К Гаевской он не зашел, потому что было поздно, а главное — в последние дни не было у него желания видеть ее. Не просветлялась, а отягчалась душа его от встреч с этой девушкой. Разговоры с ней как-то угнетали сердце, а мозгу не давали пищи. Северьянову хотелось высказать себя любимому человеку, но он сомневался: поймет ли? Может быть, в душе посмеется над самым для него дорогим.
Под ногами хрустел мелкий валежник. В лесу сгущалась темнота. Придавленный грузом дум, Северьянов то и дело сбивался с лесной стежки. Кто-то дружески советовал: «Хватит, Степа, перебесился. Женись на Гаевской, успокоишься!» Налетел на сухой высокий пень. «Тьфу ты, пропасть! Недаром в народе в черта верят. Ведь вот он, нашептывает сейчас мне!» Пахнуло теплым запахом распаренного дерева. Стежка в этом месте проходила почти рядом с лесной парней, где гнул полозья для саней и ободья для колес Кузьма Анохов.

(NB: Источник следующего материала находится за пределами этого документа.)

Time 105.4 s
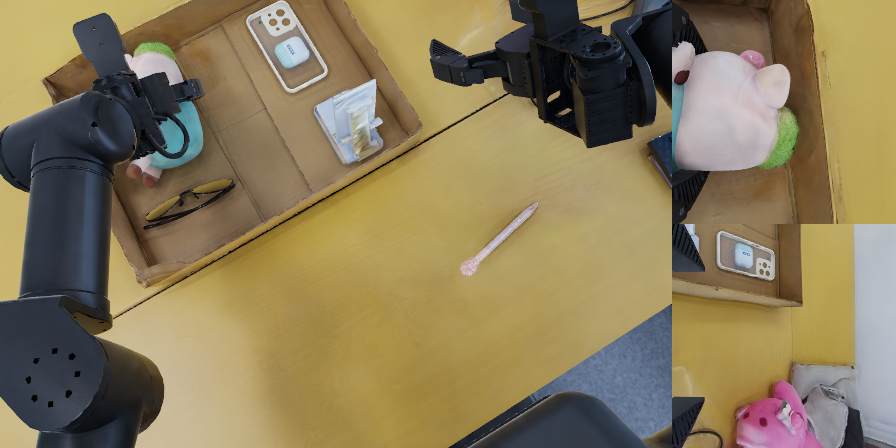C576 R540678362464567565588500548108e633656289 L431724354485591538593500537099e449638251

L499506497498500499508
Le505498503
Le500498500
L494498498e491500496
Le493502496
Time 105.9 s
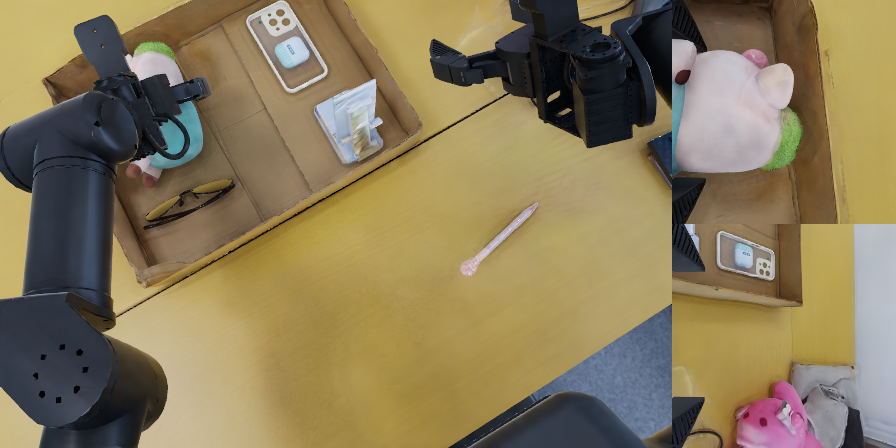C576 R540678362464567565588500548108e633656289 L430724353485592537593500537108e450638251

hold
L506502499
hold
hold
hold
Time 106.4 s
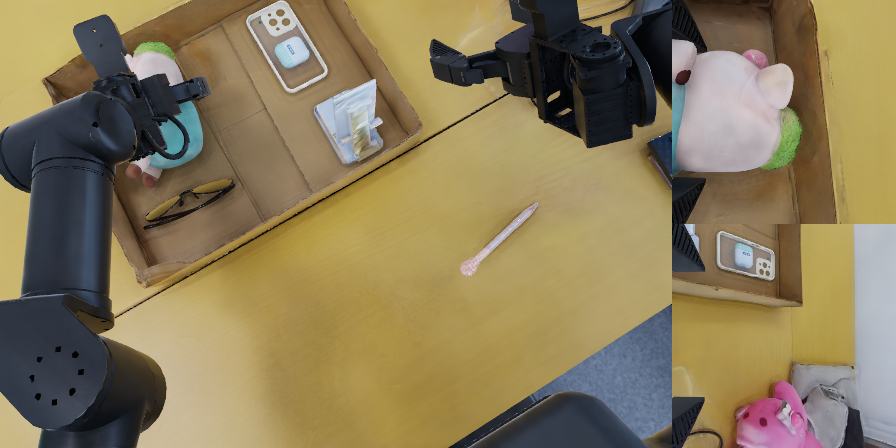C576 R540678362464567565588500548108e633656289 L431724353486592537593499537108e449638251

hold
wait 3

Через полчаса звонкие удары топора вывели Северьянова из суматошного раздумья. Он остановился, осмотрелся, прислушался: удары топора смолкли, зажвыкала тихо и равномерно пила.
— Зря вы эту ячейку создали! — выговорил кто-то незнакомый и осторожный. — Будет она теперь пчелиное жало свое везде совать. Вот, говорят, где нет этих ячеек, там народу сейчас полная воля дана: бери, что хошь, лишь бы рука твоя достала.
— Ты что ж, на смертоубийство нас толкаешь?! — возразил сурово чей-то показавшийся Северьянову знакомым голос. Швыканье пилы затихло.
— А по-моему, чего там левшой сморкаться? — вступил полный бесшабашной удали тоже знакомый голос: — Отрубил, да и в шапку!
Северьянов вспомнил, какой могильной тишиной ответили на сходке березковцы, когда он, разъяснив им Декрет о земле, прочитал в предложенной резолюции: «Имение самочинно не делить, поступить с ним по декрету Советской власти». В памяти встали преданные лица батраков березковского имения, заступивших на ночное дежурство по охране хлебных амбаров, сенных сараев и риги, окруженной ометами пахучей соломы. «Эти не подведут и не предадут!»
У крыльца школы Северьянова ждал Семен Матвеевич. За его спиной трусливо спрятался Корней Аверин. Пустокопаньский Сократ вытащил лесника за рукав из-за своей спины и поставил впереди себя:
— Ты что о мою спину, как свинья о панское крыльцо, чешешься?! — И Северьянову: — Вышел сегодня из лесу на ляды, гляжу — под сосной один дурак козла доит, а другой решето подставляет. На суку золотое паникадило, люстра болтается из княжеских хором. «Что вы делаете?» — кричу. Молчат. А дурацкую работу свою не бросают: роют яму для панского добра. «По чьему приказанию и кому, спрашиваю, могилу копаете?» — «Князь велел!» Отобрал лопаты, заставил подцепить на кол паникадило и — марш за мной! Принесли люстру в школу, в классе повесили. — Семен Матвеевич взглянул сурово на осоловевшего лесника: — Не прикидывайся овцою — волк съест!
В другой бы раз над всей этой историей Северьянов посмеялся, и дело с концом, а сейчас ему всерьез захотелось припугнуть лесника.
— Что ж? Устроим ему военно-революционный суд на Красноборской площади!
Корней снопом повалился Северьянову под ноги. Семен Матвеевич дернул приятеля за ворот сермяги и поставил опять на ноги.
— Смолоду ты кур крал, а теперь руки трясутся! Степан Дементьевич! — старик подмигнул учителю. — На этот раз прошу отдать его на мой суд. А ты ступай ко мне! Я тебя сегодня луком накормлю, в баню свожу, хреном натру, потом квасом напою! — Старик выпроводил своего приятеля, и когда тот скрылся за школьным сараем, сказал Северьянову: — Гнедку овес засыпал, сена целый пехтерь. Под дугой колокольчик. Сто верст нам теперь не дорога. Завтра чуть свет подкатываю к школьному крыльцу.